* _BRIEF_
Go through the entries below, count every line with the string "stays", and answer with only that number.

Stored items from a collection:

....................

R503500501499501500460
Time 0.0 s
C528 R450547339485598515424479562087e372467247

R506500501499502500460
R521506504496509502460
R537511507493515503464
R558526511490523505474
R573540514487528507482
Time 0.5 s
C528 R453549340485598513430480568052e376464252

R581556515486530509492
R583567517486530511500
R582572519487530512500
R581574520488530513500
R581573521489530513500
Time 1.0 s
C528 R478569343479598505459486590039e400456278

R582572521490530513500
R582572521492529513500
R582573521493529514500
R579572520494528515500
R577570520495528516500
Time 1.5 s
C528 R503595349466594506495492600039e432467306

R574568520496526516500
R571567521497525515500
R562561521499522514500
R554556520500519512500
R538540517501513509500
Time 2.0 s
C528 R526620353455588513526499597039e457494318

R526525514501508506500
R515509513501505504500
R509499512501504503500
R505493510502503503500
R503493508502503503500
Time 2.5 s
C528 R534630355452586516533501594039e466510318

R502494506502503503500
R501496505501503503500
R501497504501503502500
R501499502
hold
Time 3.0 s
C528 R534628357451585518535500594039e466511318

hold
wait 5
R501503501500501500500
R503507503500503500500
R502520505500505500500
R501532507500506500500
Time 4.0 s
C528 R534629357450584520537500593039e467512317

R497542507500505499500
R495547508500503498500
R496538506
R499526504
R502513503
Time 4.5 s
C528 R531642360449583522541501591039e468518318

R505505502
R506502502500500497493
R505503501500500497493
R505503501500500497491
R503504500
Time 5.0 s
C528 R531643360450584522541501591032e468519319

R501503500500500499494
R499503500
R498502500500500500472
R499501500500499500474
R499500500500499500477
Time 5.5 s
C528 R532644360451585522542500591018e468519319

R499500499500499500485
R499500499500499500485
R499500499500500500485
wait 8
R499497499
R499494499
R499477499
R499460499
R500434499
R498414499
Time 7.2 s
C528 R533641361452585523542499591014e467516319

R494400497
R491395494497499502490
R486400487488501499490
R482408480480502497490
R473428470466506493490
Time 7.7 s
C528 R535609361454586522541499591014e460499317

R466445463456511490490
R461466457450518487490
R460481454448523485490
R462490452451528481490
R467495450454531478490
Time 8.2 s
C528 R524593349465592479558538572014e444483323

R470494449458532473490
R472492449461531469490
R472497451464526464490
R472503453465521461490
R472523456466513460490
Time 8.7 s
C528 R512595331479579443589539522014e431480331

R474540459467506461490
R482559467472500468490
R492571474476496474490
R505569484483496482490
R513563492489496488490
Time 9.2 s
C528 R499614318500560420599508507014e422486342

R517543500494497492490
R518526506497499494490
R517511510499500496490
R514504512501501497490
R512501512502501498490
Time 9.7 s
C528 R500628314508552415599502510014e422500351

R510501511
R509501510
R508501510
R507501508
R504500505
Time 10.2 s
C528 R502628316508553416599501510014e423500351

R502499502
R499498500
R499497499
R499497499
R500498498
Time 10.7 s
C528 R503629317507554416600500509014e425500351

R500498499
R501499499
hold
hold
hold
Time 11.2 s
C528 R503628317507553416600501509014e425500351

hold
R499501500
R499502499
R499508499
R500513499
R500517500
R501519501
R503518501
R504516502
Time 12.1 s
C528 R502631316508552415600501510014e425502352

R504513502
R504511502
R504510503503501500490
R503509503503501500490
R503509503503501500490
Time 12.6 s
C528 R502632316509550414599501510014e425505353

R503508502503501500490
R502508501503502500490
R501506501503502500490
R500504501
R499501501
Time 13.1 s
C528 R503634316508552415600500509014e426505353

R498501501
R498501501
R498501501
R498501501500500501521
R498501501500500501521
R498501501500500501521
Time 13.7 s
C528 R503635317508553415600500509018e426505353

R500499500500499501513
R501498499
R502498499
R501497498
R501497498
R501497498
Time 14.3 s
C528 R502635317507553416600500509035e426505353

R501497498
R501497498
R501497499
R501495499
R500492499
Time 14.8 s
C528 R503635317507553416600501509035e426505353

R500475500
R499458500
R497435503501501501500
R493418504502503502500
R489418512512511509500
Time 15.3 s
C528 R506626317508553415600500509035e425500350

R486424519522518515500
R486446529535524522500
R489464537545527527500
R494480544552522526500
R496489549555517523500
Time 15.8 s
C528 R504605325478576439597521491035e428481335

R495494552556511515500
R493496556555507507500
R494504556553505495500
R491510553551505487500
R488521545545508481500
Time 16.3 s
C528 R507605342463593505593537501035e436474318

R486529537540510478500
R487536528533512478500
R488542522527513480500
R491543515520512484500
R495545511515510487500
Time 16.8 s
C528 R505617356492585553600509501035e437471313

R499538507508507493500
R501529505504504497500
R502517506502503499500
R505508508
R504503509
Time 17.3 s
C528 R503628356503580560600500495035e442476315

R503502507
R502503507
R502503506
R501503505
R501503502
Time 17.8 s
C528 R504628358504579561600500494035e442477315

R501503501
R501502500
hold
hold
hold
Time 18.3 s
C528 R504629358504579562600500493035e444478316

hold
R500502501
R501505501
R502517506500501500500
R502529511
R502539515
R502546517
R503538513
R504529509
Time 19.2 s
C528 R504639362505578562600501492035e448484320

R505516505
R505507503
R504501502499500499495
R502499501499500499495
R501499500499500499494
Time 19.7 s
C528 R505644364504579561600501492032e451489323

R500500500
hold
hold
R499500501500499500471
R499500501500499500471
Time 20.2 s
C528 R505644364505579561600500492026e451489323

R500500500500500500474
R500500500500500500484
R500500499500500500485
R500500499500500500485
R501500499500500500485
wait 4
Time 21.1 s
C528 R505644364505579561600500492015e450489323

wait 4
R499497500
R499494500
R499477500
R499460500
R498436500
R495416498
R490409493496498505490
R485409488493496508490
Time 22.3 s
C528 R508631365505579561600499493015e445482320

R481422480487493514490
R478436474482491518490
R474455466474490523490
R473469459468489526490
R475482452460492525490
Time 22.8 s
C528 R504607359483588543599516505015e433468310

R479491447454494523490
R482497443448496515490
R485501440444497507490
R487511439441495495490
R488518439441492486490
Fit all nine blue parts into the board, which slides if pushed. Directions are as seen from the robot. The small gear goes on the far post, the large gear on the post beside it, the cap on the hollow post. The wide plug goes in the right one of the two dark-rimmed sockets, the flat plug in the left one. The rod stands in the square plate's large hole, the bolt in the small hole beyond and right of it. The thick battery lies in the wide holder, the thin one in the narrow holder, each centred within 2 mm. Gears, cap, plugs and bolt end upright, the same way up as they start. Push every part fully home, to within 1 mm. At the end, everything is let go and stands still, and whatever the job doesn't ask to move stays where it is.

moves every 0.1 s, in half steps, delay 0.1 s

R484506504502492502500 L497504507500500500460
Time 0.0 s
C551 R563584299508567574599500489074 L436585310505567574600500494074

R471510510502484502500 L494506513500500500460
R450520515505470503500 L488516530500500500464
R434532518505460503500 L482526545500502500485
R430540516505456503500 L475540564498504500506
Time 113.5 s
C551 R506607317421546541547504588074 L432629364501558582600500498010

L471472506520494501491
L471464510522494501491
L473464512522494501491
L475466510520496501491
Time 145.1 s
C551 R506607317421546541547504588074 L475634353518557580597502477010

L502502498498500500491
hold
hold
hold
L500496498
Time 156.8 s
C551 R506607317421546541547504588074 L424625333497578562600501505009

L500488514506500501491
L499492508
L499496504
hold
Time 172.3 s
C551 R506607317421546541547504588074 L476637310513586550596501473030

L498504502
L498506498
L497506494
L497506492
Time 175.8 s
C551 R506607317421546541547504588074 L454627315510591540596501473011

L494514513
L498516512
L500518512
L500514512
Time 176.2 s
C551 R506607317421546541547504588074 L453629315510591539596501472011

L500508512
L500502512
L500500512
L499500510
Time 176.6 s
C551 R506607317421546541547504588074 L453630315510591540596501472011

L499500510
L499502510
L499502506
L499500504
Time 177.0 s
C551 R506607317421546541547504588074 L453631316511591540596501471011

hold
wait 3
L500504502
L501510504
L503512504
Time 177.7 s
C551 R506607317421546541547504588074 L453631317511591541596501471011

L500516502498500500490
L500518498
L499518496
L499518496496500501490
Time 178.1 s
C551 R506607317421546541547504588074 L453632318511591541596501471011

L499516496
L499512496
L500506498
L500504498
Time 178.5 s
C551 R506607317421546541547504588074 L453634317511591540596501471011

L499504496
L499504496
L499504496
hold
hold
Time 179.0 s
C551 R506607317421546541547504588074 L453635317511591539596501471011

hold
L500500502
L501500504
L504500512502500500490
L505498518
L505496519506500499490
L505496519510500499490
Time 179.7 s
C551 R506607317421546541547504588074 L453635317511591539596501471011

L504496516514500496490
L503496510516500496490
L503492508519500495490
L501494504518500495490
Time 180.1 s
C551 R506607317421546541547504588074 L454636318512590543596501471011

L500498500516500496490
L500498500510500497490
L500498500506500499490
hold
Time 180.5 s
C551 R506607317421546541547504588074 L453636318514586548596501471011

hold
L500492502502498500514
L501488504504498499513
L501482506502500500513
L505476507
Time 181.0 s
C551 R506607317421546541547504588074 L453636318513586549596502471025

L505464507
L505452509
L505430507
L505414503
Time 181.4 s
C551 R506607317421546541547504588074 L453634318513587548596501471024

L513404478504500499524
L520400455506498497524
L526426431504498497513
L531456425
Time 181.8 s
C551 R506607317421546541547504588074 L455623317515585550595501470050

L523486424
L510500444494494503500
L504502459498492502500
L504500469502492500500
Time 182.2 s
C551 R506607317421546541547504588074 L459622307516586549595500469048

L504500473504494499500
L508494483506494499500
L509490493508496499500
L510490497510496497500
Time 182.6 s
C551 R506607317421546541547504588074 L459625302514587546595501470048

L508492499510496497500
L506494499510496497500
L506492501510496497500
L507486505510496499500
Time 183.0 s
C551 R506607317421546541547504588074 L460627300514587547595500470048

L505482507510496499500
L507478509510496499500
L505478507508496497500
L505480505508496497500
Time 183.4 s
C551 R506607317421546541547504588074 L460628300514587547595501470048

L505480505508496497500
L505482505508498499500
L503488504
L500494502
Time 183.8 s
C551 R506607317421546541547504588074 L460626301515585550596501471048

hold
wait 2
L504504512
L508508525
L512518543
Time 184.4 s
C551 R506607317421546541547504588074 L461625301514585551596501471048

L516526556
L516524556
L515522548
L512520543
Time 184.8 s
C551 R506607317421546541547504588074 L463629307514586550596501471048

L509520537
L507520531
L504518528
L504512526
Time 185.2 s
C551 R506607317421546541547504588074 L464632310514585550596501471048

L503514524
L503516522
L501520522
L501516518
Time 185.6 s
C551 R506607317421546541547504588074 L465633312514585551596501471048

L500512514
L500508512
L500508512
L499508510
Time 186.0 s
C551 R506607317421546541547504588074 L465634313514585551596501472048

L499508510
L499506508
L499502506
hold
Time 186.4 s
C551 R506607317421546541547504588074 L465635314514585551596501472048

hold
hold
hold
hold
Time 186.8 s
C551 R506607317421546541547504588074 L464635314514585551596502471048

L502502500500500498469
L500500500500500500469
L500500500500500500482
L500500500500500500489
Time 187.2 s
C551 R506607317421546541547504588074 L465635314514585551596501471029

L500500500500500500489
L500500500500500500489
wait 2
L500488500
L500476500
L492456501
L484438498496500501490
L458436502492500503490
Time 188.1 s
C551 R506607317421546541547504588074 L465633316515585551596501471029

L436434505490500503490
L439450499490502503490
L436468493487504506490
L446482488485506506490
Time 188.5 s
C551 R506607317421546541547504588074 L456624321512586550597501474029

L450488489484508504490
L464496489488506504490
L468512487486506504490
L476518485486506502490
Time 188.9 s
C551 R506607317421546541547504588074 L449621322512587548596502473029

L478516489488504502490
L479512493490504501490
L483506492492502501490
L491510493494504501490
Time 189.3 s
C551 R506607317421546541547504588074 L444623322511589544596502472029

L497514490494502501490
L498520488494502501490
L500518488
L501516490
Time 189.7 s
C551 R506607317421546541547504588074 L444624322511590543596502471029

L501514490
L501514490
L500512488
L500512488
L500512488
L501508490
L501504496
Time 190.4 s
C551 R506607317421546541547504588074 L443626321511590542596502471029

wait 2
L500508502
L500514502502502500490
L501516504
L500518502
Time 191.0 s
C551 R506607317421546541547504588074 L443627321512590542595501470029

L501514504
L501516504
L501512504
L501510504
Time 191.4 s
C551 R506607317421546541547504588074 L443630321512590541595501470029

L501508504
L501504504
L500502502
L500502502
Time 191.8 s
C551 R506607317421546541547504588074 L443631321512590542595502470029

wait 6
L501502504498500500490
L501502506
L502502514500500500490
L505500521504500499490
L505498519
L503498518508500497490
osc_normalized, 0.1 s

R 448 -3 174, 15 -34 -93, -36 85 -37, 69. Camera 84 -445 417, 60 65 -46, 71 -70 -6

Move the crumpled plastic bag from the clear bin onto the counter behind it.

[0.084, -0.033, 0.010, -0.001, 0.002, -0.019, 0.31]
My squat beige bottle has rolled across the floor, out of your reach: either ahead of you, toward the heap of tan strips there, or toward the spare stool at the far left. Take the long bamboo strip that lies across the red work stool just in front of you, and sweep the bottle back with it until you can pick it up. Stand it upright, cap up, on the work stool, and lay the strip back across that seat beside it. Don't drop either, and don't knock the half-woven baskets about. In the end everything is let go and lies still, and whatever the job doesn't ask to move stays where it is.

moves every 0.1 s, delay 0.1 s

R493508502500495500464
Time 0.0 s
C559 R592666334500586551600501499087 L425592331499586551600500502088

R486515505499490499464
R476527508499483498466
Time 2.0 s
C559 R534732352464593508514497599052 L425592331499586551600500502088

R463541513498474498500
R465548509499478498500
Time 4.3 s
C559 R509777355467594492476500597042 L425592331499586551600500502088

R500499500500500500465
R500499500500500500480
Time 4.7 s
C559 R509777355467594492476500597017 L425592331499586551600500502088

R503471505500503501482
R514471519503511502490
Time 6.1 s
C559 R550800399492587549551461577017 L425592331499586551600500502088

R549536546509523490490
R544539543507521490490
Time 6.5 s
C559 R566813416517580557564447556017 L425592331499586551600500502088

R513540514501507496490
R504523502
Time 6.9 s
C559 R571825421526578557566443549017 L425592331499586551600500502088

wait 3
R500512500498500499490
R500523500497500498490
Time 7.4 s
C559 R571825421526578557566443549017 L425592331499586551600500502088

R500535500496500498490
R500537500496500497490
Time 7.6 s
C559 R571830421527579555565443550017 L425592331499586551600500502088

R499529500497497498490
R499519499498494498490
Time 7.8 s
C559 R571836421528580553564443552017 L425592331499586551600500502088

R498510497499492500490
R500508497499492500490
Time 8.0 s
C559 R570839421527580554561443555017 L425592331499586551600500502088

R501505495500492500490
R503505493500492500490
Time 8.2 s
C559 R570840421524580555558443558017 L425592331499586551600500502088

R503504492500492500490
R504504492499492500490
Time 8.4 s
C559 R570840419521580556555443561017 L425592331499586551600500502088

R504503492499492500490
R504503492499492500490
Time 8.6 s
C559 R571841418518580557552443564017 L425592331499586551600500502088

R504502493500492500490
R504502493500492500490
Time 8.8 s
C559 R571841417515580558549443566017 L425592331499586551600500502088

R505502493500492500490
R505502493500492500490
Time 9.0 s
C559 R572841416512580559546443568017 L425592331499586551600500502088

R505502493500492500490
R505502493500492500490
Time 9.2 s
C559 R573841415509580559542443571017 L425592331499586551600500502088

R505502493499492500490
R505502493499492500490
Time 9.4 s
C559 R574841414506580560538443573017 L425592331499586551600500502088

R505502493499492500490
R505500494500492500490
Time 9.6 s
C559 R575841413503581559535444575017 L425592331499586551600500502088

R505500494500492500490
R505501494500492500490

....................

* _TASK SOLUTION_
2